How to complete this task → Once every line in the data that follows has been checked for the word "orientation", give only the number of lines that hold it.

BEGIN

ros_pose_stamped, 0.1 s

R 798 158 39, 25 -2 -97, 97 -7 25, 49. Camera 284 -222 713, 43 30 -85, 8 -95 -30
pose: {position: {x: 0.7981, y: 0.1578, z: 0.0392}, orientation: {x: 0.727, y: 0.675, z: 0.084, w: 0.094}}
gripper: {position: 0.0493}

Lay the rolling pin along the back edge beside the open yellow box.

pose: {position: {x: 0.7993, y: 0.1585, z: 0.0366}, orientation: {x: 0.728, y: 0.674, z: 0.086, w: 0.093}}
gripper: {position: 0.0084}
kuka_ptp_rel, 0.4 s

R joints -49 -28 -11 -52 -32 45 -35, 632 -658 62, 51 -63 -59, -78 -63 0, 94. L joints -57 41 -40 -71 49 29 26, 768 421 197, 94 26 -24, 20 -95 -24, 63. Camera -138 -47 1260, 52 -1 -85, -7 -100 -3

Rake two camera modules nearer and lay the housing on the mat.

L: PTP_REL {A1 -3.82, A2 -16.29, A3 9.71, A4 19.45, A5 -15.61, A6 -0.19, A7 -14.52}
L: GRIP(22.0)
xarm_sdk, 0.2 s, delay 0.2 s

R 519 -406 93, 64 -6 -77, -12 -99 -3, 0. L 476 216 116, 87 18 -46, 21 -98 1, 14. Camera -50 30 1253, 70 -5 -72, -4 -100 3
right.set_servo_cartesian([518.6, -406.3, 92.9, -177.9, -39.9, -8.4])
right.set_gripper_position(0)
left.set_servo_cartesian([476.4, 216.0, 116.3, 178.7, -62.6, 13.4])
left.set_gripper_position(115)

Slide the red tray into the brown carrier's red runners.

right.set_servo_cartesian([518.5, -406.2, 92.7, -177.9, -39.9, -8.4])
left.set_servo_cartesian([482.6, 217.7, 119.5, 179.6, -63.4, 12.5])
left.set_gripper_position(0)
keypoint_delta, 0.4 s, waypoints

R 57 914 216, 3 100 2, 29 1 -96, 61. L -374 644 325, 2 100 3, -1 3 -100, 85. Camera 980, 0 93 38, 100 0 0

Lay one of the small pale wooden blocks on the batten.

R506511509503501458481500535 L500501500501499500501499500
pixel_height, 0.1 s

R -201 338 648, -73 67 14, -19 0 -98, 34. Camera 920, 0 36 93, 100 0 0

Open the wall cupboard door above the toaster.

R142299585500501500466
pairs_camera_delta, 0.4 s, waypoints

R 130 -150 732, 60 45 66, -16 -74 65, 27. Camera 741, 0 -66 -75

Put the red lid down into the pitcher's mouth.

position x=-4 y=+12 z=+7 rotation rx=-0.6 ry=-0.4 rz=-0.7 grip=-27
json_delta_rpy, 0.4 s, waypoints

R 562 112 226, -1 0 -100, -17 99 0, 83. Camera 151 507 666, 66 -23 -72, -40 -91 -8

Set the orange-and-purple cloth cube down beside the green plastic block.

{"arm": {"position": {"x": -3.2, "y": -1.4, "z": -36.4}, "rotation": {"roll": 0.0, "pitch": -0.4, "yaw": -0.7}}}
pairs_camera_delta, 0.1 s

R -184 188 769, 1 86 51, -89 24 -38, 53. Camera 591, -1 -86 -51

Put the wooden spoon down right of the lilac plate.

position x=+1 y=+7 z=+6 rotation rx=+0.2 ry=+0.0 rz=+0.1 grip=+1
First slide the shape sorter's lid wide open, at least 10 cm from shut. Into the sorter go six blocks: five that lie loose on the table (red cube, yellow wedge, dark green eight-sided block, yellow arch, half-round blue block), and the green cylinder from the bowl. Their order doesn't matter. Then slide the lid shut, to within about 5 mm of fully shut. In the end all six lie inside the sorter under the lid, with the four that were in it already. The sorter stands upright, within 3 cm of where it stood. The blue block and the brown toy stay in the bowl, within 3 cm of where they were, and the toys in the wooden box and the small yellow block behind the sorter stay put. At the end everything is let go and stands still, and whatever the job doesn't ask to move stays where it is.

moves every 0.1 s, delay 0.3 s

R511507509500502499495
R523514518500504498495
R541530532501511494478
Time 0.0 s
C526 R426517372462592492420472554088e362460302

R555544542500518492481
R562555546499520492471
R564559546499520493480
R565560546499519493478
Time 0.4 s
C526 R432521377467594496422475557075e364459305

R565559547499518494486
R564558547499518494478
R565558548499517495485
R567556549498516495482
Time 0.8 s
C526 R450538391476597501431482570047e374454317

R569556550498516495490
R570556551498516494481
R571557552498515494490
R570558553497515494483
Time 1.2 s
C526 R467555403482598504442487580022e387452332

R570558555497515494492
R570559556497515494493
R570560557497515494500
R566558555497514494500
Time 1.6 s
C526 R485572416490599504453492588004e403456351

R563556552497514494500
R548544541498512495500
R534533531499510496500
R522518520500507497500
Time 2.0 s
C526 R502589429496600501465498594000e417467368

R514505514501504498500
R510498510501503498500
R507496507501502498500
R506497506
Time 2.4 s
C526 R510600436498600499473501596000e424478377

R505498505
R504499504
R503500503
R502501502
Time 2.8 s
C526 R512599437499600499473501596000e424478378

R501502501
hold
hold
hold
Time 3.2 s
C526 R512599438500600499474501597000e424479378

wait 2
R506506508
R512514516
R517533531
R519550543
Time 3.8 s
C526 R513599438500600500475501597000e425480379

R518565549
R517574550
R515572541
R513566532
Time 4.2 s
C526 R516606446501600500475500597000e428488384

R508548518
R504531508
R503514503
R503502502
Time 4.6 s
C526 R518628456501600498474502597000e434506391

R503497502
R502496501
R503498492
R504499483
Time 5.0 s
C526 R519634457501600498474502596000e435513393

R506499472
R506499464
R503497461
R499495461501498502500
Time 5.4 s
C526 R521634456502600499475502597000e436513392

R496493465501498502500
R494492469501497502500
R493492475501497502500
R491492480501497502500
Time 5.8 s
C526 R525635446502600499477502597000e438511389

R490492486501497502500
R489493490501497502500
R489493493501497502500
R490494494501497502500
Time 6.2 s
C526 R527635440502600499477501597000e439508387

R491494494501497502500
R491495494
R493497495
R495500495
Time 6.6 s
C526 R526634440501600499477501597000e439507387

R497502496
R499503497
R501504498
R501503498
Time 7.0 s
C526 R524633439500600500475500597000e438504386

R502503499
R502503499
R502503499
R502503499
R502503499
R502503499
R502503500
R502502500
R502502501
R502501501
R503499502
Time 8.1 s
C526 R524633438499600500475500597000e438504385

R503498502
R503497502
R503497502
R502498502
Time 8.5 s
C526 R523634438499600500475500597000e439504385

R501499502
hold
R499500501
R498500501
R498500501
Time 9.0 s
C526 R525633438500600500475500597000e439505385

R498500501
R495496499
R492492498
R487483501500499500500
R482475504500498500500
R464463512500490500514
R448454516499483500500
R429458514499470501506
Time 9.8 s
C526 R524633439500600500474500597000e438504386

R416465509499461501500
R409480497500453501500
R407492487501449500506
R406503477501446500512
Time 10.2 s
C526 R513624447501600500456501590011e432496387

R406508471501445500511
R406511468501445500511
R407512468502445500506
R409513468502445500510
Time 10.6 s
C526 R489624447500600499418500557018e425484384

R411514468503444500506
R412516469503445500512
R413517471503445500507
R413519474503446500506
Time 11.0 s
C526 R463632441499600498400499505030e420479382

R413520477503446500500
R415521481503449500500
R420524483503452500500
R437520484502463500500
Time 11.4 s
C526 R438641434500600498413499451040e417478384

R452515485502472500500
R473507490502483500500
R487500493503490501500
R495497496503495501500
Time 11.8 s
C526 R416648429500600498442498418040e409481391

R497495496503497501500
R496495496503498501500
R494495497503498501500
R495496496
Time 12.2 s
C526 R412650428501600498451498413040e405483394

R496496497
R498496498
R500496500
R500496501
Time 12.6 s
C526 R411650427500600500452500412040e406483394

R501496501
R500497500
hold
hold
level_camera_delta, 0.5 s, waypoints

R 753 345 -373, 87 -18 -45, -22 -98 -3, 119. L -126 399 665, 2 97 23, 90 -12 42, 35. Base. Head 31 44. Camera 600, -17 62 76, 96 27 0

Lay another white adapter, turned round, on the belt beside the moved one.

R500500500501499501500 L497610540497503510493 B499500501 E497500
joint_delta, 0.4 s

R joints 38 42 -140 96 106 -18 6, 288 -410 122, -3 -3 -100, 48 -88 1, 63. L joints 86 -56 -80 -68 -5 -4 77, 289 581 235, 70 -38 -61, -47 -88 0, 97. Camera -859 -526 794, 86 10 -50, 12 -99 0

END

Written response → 2